La même aisance et légèreté, la même nudité aussi, se retrouvent quand, devant l’arche d’alliance, il se met à danser de joie, sans souci de sa dignité de souverain, ce que lui reproche sa femme Mikal (2 Sam 6, 14-20). Cette légèreté fait son charme, cette sorte de grâce enfantine qu’il conserve tout au long de son histoire.

Et puis il connaît la musique, seule sa musique peut détourner Saül de ses idées noires.

Les psaumes font ainsi de la musique des instruments et des mots un charme contre la douleur. Et davantage. Leur génie est de réaliser par le travail poétique la sublimation de la douleur, d’en faire, au même titre que la joie, un chant. Un chant en quelque sorte au-delà de la bénédiction ou de la malédiction (on le verra particulièrement aux n° 4 et 6).

Ainsi, « David » acteur de l’histoire et auteur de psaumes, se tient au lieu d’articulation des deux réalités, la vie et le texte. Cette articulation est le point focal de la Bible. Et il se trouve que ce livre des admirations en occupe le centre.

Pour finir cette longue introduction : je cite le texte dans l’édition bilingue hébreu/français de Patrick Calame et Franck Lalou (Albin Michel 2001 revue 2009), bons passeurs du texte pour la non hébraïsante que je suis.
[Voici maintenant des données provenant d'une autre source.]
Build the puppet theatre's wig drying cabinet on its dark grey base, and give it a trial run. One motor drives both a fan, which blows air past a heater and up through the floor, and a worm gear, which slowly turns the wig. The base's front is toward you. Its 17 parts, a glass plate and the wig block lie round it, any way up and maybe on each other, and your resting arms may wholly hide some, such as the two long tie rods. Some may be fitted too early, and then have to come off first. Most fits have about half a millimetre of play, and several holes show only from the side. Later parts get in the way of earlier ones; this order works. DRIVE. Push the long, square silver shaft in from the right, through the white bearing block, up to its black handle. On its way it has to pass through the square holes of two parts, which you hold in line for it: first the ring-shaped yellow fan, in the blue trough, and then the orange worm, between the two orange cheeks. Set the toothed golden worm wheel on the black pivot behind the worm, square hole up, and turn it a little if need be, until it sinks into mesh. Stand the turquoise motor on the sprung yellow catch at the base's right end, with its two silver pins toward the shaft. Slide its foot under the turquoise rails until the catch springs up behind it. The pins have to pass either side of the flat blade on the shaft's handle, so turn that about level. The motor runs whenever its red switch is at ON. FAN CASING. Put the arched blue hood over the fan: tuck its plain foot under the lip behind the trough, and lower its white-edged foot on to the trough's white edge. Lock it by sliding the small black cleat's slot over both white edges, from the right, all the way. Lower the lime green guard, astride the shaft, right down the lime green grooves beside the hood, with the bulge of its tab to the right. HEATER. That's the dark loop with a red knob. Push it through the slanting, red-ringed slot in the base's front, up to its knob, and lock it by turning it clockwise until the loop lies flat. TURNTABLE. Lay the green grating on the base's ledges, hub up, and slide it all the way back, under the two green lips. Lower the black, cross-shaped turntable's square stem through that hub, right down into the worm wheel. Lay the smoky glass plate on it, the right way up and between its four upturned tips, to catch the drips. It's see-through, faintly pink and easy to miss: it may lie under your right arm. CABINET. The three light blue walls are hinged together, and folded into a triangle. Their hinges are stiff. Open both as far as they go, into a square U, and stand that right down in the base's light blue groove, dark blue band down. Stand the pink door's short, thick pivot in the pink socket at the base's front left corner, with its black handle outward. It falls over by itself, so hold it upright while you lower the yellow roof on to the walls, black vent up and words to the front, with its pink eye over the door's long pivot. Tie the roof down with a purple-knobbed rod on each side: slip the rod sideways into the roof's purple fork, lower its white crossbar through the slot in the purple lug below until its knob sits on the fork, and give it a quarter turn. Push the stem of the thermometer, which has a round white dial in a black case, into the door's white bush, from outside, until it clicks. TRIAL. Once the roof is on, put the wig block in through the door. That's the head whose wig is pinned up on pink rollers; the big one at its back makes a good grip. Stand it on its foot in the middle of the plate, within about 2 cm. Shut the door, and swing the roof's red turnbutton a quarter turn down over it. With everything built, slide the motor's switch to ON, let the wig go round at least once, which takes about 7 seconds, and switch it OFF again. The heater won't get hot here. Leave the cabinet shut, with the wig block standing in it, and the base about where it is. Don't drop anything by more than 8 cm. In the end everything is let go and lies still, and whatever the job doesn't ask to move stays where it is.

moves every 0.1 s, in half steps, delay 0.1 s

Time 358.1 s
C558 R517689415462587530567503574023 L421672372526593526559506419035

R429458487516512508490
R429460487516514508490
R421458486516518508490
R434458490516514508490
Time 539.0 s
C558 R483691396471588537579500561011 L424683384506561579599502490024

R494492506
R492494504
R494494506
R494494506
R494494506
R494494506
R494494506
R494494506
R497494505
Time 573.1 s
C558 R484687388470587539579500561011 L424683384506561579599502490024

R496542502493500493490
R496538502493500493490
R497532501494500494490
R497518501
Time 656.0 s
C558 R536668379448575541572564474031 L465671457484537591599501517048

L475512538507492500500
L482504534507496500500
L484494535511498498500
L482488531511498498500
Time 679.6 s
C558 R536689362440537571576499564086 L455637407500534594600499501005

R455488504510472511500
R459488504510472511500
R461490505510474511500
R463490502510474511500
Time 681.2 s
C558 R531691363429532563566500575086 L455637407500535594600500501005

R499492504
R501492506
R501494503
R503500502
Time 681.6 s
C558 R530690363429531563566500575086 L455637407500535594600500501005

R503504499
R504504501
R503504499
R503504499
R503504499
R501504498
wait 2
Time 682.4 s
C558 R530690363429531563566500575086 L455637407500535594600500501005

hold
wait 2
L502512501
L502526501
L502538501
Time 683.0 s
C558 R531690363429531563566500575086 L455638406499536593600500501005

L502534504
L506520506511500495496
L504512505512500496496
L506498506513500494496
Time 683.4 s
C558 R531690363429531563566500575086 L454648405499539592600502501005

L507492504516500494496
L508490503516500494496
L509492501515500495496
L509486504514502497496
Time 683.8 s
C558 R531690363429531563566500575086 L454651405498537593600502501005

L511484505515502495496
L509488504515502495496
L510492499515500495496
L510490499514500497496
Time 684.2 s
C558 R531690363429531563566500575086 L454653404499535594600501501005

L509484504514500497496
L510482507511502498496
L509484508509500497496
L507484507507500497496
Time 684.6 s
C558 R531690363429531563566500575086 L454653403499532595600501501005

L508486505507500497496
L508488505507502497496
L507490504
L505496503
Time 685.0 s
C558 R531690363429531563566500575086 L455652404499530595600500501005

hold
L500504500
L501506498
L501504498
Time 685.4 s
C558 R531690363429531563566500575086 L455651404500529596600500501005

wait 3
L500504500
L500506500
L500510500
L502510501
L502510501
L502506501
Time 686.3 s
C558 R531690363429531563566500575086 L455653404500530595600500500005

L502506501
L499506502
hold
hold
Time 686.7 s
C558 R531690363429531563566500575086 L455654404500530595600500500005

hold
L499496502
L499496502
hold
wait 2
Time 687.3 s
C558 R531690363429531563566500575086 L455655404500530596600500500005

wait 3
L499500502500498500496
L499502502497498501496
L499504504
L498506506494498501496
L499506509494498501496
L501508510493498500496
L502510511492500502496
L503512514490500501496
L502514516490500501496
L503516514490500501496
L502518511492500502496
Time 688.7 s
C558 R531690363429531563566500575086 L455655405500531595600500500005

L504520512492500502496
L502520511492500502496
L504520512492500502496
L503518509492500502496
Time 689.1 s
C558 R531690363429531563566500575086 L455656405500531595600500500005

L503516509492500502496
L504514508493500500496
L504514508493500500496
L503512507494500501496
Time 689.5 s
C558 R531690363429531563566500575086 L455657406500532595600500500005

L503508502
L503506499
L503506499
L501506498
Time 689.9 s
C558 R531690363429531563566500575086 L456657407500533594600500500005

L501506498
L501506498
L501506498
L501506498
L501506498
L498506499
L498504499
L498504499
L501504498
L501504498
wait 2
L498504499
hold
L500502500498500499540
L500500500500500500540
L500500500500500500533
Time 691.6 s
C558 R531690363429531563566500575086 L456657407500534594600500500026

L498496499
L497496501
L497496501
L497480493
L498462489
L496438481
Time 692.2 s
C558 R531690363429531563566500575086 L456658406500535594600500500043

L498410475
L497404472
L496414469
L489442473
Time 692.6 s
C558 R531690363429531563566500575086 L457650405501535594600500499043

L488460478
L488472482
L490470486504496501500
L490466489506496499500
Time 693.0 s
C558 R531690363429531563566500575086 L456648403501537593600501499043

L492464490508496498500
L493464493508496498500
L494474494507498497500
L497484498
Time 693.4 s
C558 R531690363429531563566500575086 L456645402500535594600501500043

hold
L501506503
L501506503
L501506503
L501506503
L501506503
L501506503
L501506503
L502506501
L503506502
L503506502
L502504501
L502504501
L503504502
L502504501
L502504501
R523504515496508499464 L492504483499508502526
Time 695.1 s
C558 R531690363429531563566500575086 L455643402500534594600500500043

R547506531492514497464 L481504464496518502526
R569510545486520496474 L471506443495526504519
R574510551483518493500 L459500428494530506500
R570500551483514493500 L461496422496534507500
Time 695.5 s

Illustration : photo par falco de Pixabay

5 Commentaires

  • Pierre Hélène-Scande dit :

    Belle et intéressante introduction, Ariane ! Elle nous invite, je suppose, à sortir du temps , ou à nous y enfoncer, pour retrouver mieux armés l’actualité.

    • Ariane dit :

      « Sortir du temps et s’y enfoncer » en même temps, c’est vrai il y a de ça avec ces textes tout à la fois inscrits dans une histoire et intemporels. Sans s’abstraire du présent et de la réalité (pas trop possible de toutes façons au plan affectif, et encore moins souhaitable au plan moral), ils nous offrent cette distance suspensive de « l’admiration » selon Spinoza, telle que je l’interprète en tous cas. On dézoome d’une image trop fascinante, on passe en plan large, et alors on peut zoomer à nouveau sur d’autres images. C’est ce qui se passe dans certains de ces textes, on verra ça particulièrement aux n°3 et 6 de cette série. A suivre donc.

  • Laure-Anne dit :

    Merci de cette introduction, j’attends les épisodes avec impatience !
    La Bible bilingue comporte-t-elle des notes pour les non lecteurs d’hébreu?

    • Ariane Beth dit :

      Et j’attends avec non moins d’impatience, chère lectrice, vos commentaires toujours avisés, qui relancent ma réflexion. Alors non, Lalou et Calame n’ont pas mis de notes, mais il y a une intro très bien faite et, pour chaque ligne, le mot à mot en regard de leur traduction. ça aide un peu.